The sockets in the one sidewall of the guide preferably form a row 
including a first socket and a last socket (as seen in a predetermined 
direction longitudinally of the track). The guide of such apparatus can be 
provided with a stop which extends into the path of movement of the lever 
of the coupling means along the track in the predetermined direction to 
pivot the lever in the first direction and to thereby introduce the first 
named projection into the last socket of the row. The at least one arm of 
the lever of the coupling means (i.e., the arm which carries the first 
named projection) has a first side facing the one sidewall and a second 
side facing the other sidewall. The first named projection is provided at 
the first side of such arm, and the stop of the guide serves to engage the 
second side of the at least one arm. 
The slide which pivotally supports the lever of the coupling means can be 
provided with two resilient followers one of which tracks the one sidewall 
and the other of which tracks the other sidewall of the guide. The one 
follower has a portion which rides over the sockets in response to 
movement of the slide longitudinally of the track, and the other follower 
has a portion which rides over the recesses in the other sidewall in 
response to movement of the slide longitudinally of the track. The mutual 
spacing of the recesses can match or approximate the mutual spacing of the 
sockets so that the aforementioned portion of the one follower rides over 
a socket when the aforementioned portion of the other follower rides over 
a recess and vice versa. To this end, each socket can be aligned with one 
of the recesses, as seen transversely of the track, and the two followers 
of the slide can be mirror symmetrical to each other with reference to a 
plane which extends longitudinally of the track and includes the axis for 
the lever of the coupling means. The aforementioned portions of the two 
followers can be arranged to generate noise in response to riding over the 
sockets and the recesses, respectively. 
The slide can include a sleeve which extends from the track and surrounds a 
portion of the pivot means for the lever of the coupling means. The 
deflector for the shoulder belt surrounds such sleeve of the slide. The 
sleeve can be provided on one of the aforementioned first and second 
sections of the slide. 
The pivot means can be non-rotatably connected with the lever of the 
coupling means, and the means for pivoting this lever can include means 
for turning the pivot means about the axis. The turning means can comprise 
a handle (e.g., a substantially wheel-shaped handle or a handle having a 
polygonal outline). The turning means is movable about the axis to and 
from an inoperative position in which the means for biasing the lever of 
the coupling means is free to urge such lever against the one sidewall, 
and the apparatus can further comprise an additional lever which is 
pivotably mounted on the lever of the coupling means, and means (e.g., a 
link train) for transmitting motion from the turning means to the 
additional lever in order to pivot the additional lever toward the one 
sidewall in response to movement of the turning means to the inoperative 
position and to pivot the additional lever away from the one sidewall in 
response to movement of the turning means from the inoperative position. 

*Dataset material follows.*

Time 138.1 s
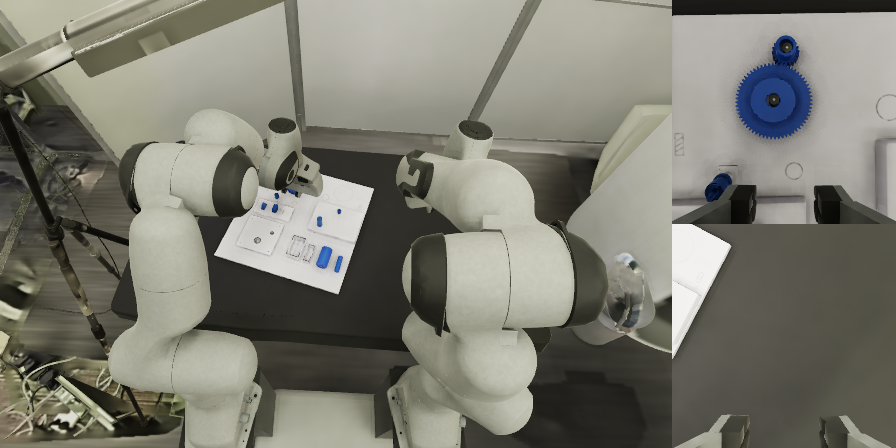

It is also possible to employ an additional lever which is pivotably 
mounted on the lever of the coupling means and is operative to engage the 
one sidewall and enter one of the sockets in response to abrupt movement 
of the slide along the track in a predetermined direction (e.g., in the 
event of a collision or another accident). The lever of the coupling means 
has a first side which confronts the one sidewall and a second side which 
confronts the other sidewall. In accordance with a presently preferred 
embodiment of the apparatus, the first named projection and the additional 
lever are disposed at the first side of the lever of the coupling means. 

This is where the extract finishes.